Tam keyifle yemek yerken bir anda dilinizi ısırıp keyfinizin kaçtığı elbette ki olmuştur. Hatta bir kere ısırdık mı aynı yeri birkaç kez daha ısırırız. Tabi bu ısırık dil ile sınırlı değildir. Yemek yerken yanağımızı da ısırabilir hatta kanatabiliriz. Peki neden bir anda yanağımızı veya dilimizi ısırırız?

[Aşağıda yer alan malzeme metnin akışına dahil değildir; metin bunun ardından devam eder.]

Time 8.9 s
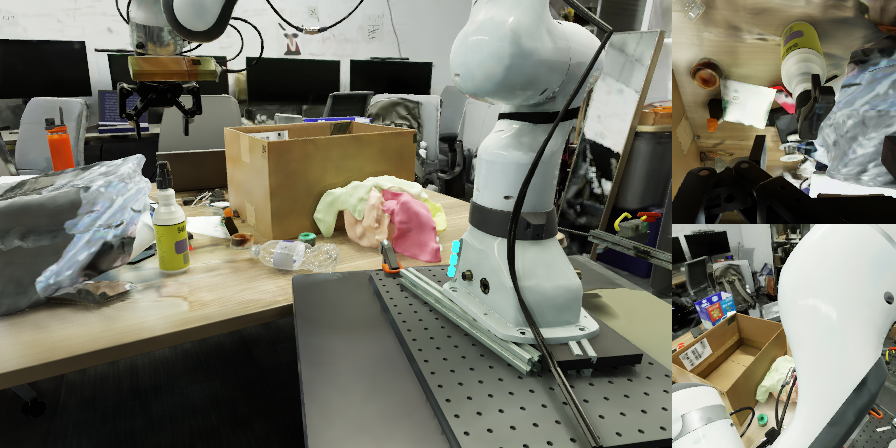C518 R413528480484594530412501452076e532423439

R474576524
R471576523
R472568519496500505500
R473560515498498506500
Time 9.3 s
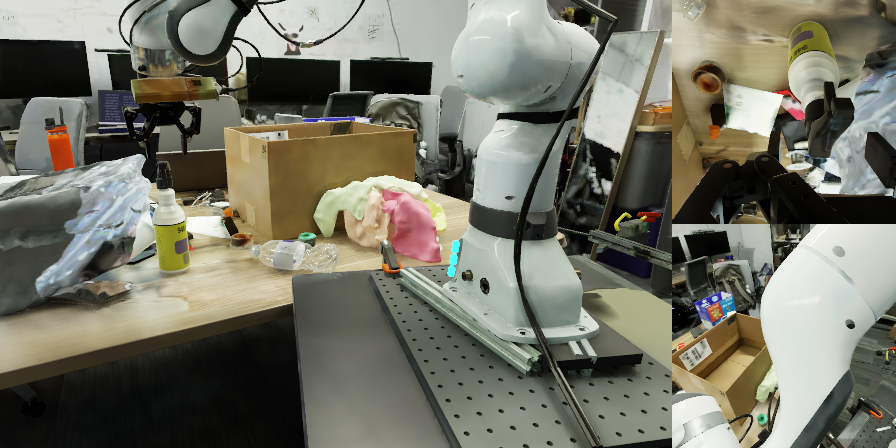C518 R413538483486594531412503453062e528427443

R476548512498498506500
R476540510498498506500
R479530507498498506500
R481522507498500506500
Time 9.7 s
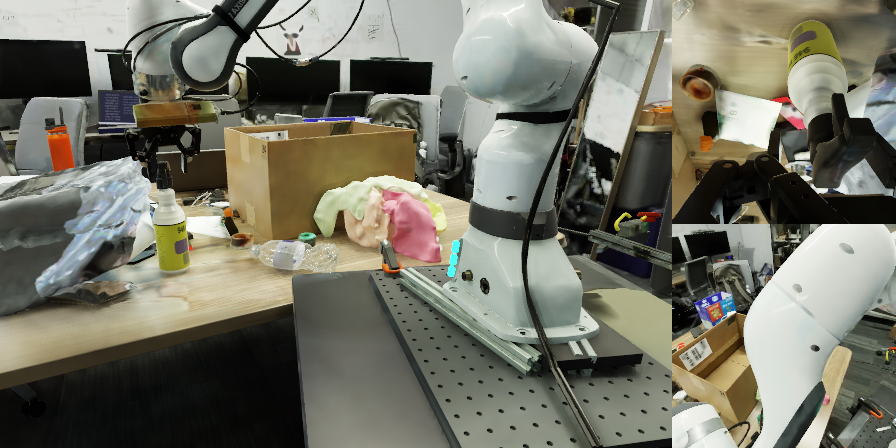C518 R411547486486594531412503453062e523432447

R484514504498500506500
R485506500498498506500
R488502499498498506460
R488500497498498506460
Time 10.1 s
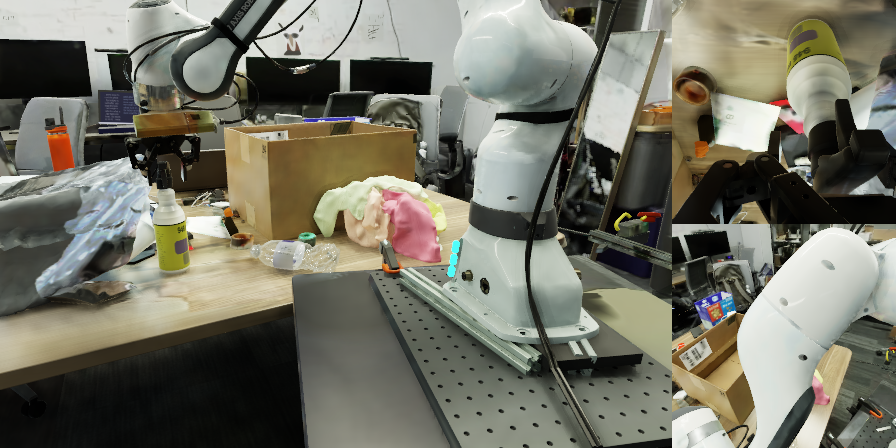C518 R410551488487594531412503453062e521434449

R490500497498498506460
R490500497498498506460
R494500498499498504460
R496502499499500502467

Bir kas olan dilimiz, diğer kaslarımızdan biraz farklı ve hassastır. Çünkü dilimiz yaklaşık 8000 tane motor ünitesi içerir. Ayrıca bu üniteleri koruyan bir katman yerine tat almaçları olan papillalar vardır. Bu denli korunaksız olan dilimizi ısırmak çok büyük acı hissetmemize hatta gözlerimizin dolmasına bile sebep olabilir. Acı hissetmemizin yanı sıra dilimizi ısırdığımızda bazı dokular zarar görebilir ve devamında ülser başta olmak üzere birçok hastalığa sebep olabilir.
Dilimizi ısırmamızın sebebi, büyük ölçüdeki dikkat dağınıklığımızdır. Yani yemeğimizi yerken sadece yemeğe odaklanmayıp sohbete daldıysak ya da aklımız sınavda yapamadığımız soruda kaldıysa dilimizi, yanağımızı ya da dudağımızı ısırabiliyoruz. Bu bilgiler ışığında da stresin de dalgınlık kadar etkili olduğunu anlayabiliriz.
Peki bunun sorumlusu kim?
Çiğneme, yutma, ısırma gibi davranışlarımız beynimizde ön beyin ve beyincik ya da omurilik soğanı aralarında yer alan ‘pons’ ile sağlanır ve kontrol edilir. Pons sayesinde çiğnemeye başlarız ve refleks olarak düşünmeden bunu yapmaya devam ederiz. İşte tam bu sırada dalgınlığa sahipsek ya da konuşmaya başladıysak işte o zaman ponsa giden sinyallerde kesinti veya aksama yaşanır. Bu da çiğnemede yakaladığımız koordinasyonu bozar ve dilimizi veya yanak içimizi ısırabiliriz.
Aslında çözüm basit. Yemek yerken keyfimizi kaçıracak sıkıntılarımızı bir kenara bırakarak, dilimizin yemeğin tadına ve keyfine varmasına izin verelim.